Hold on to the hate. Uriel was still shaking, but now it was with rage. It was Her fault. It was.
Greaves was frowning. “It’s a hostage situation. A perfect one. We can’t charge them; they’ll take us apart. We need some kind of an in.”
“Umm ...”
The tall, thin boy had raised a hand. Greaves’s features twisted in annoyance, but Vivian’s glare shut his mouth before he could speak, a fact that seemed to surprise even him.
“Simon?” she asked.
“I can’t believe I’m saying this,” he said, eyeing them nervously. “But I have an idea.”
THIS TIME, WHEN DENIZEN was dragged into the Sh
rine, there was no one to greet him but the arachnoid geometry of the Tenebrous Herself. Denizen flinched as Her umbra washed over him, wringing sweat from his skin and tears from his eyes. It was bad everywhere in Eloquence. Here it was almost intolerable.

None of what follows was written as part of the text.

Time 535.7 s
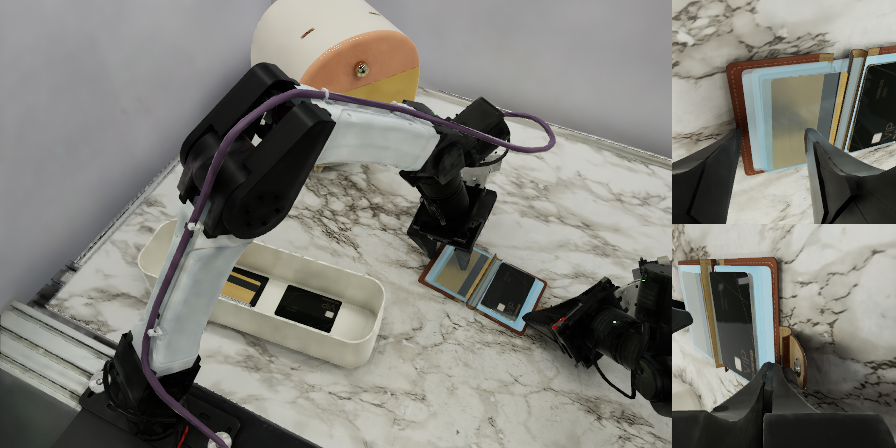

Her pin-thin pupils gleamed.
“You will be taught our ways. The true ways.”
Denizen hadn’t noticed Grandfather lurking between the shattered pillars. He swept by Denizen and, with no little care, propped something on the broken stone.
“And, in return, you will teach me. I will take on the burden of your dark knowledge and decide where it can be put to best use.”
He’d set down a little blackboard on an easel. It was the saddest thing Denizen had ever seen.
“OK,” Denizen said. “But where’s Uriel?”
The old man’s eyes narrowed.
Denizen forced some iron into his voice. “I told you I’d help you if you didn’t hurt Uriel. Where is he? I want to see him before we start.”
It had been a long and sleepless night for Denizen. He’d had ample time to think about what his conversations with the twins might have set in motion. The best-case scenario was that Ambrel had teamed up with Uriel and they’d used the Art of Apertura to escape. Unfortunately, there were a whole lot of other possible scenarios, and in quite a lot of them Denizen Hardwick was basically a murderer.
How could I have sent him?
“Grandfather!”
One of the other Croits—Osprey?—entered the Shrine, panting and sweat-streaked, and behind him came the rest, at least twenty, crowding the stone doors. Denizen’s heart sank.
“Where’s Ambrel?” the old man said. “She was supposed to—”
Osprey shook his head. “We searched the necropolis for hours. They’re not—” He fixed his eyes on Denizen and stopped talking so abruptly it would have been comical had the situation not been what it was.
Not in front of the prisoner ...
So it was bad news. Had Uriel escaped? Had Ambrel helped him?
No. Denizen had dabbled in hope before. Every orphan in Crosscaper had. Maybe someone will come along and tell me it’s all been a mistake, that I don’t belong here—that there’s a family and a home and love waiting for me outside these miserable walls.